Improving Patient Convenience

Clearly, efficacy and safety are important considerations when identifying the most suitable treatment option for patients. Another important factor is patient convenience and the impact of treatment on quality of life. Infusional regimens require regular inpatient treatment or the use of Hickman lines or port-a-cath systems, which are cumbersome for patients and restrict daily activities. Moreover, infusional therapy is frequently associated with venous access-related complications such as infection or blockage. In addition, most patients require regular hospital visits that disrupt their daily life. For example, during a typical 24-week treatment period, a patient would need only 5-8 hospital visits for oral fluoropyrimidine therapy compared with 24-36 visits with the infusional regimens such as de Gramont or EORTC/AIO. This is a particularly important issue when survival is limited and when patients are having palliative treatment, added Dr. Twelves.

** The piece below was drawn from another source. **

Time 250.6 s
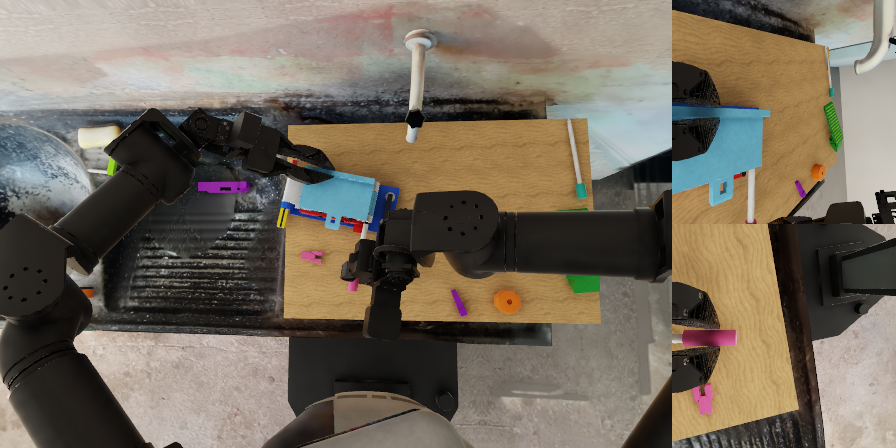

Patient preference must also be taken into consideration when choosing the ideal therapy: a questionnaire-based survey of 103 patients revealed that most patients prefer oral chemotherapy, provided this is not at the expense of efficacy. These results were supported by data from a recently reported, randomized, crossover study, in which patients showed a strong preference for oral vs iv therapy (84% in favor of oral therapy).^[17] The principal reasons stated for this preference were oral administration, home-based treatment, and ability to continue daily activities.